Григорий говорил медленно, глухо, как будто про себя. Все также смотрел он широко открытыми глазами куда-то вперед, прямо перед собой. Слов Мисаила, что после молитвы благие, мол, сны снятся, он точно не слышал. Продолжал, после молчания.

— Мне виделася лестница, высокая, крутая. Все круче шли высокие ступени, и я все выше подымался. Внизу народ на площади кипел. Мне виделась Москва, что муравейник…

— Так говоришь, Москва? вставил внимательный слушатель, человек неизвестного звания.

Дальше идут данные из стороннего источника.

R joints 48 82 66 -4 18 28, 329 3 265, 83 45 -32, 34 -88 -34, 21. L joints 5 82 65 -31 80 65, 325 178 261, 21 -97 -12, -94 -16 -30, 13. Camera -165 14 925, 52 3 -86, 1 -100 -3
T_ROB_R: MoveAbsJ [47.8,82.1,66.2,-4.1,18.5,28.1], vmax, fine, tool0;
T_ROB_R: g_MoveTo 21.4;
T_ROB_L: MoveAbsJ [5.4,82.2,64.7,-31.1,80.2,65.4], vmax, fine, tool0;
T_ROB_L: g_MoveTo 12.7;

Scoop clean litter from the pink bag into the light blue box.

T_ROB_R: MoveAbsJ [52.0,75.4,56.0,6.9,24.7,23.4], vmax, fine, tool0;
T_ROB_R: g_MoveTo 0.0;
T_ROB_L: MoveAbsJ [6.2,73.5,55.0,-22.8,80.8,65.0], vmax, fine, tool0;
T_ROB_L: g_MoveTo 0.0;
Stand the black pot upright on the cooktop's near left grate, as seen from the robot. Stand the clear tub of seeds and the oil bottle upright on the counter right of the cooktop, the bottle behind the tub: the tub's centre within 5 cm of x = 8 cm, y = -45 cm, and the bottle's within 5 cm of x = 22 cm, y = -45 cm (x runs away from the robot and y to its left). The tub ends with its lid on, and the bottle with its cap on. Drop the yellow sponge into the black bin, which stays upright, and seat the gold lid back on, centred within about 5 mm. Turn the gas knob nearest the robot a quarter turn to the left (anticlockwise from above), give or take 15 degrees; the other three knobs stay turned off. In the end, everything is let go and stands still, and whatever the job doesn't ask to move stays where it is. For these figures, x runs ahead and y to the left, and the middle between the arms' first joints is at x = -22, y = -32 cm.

— На самой высоте, — продолжал Григорий, — престол царей московских. И я — на нем. Вокруг стрельцы, бояре… а патриарх мне крест для целования подносит.

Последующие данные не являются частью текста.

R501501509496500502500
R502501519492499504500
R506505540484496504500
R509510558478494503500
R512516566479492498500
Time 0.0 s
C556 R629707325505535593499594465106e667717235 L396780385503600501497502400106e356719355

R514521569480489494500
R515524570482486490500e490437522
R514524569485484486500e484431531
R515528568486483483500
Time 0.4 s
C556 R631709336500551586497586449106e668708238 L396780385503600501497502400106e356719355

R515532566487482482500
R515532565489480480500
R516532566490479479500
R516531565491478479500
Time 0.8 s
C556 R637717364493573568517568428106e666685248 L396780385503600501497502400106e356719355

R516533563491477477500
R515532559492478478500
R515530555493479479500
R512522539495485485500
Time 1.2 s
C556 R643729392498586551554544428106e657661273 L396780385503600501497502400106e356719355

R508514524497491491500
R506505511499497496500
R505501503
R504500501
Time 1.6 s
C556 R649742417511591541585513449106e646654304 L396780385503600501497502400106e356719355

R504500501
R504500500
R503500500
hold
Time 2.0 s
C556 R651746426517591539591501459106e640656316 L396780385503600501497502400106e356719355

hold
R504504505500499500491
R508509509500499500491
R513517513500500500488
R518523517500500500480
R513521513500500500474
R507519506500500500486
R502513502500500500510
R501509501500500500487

— Вот как!… — прерывает сосед, но Григорий его не замечает.

— … И я тот крест целую с великой клятвой, что на моем царстве невинной крови капли не прольется, холопей, нищих не будет вовсе. Отцом я буду всему народу… И эту последнюю, — возвысил он голос, взявшись за ворот рубашки, — эту последнюю я разделю. Со всеми!

— Постой, постой! — кричит, и опять напрасно, внимательный сосед. Вокруг сгрудился ближний народ, жадно вслушиваясь. В стороне где-то наяривают плясовую, у двери гнусят юродивые: «Лейтесь, лейтесь, слезы горькие, плачь, плачь, душа православная»… Но ничего не видит и не слышит Григорий.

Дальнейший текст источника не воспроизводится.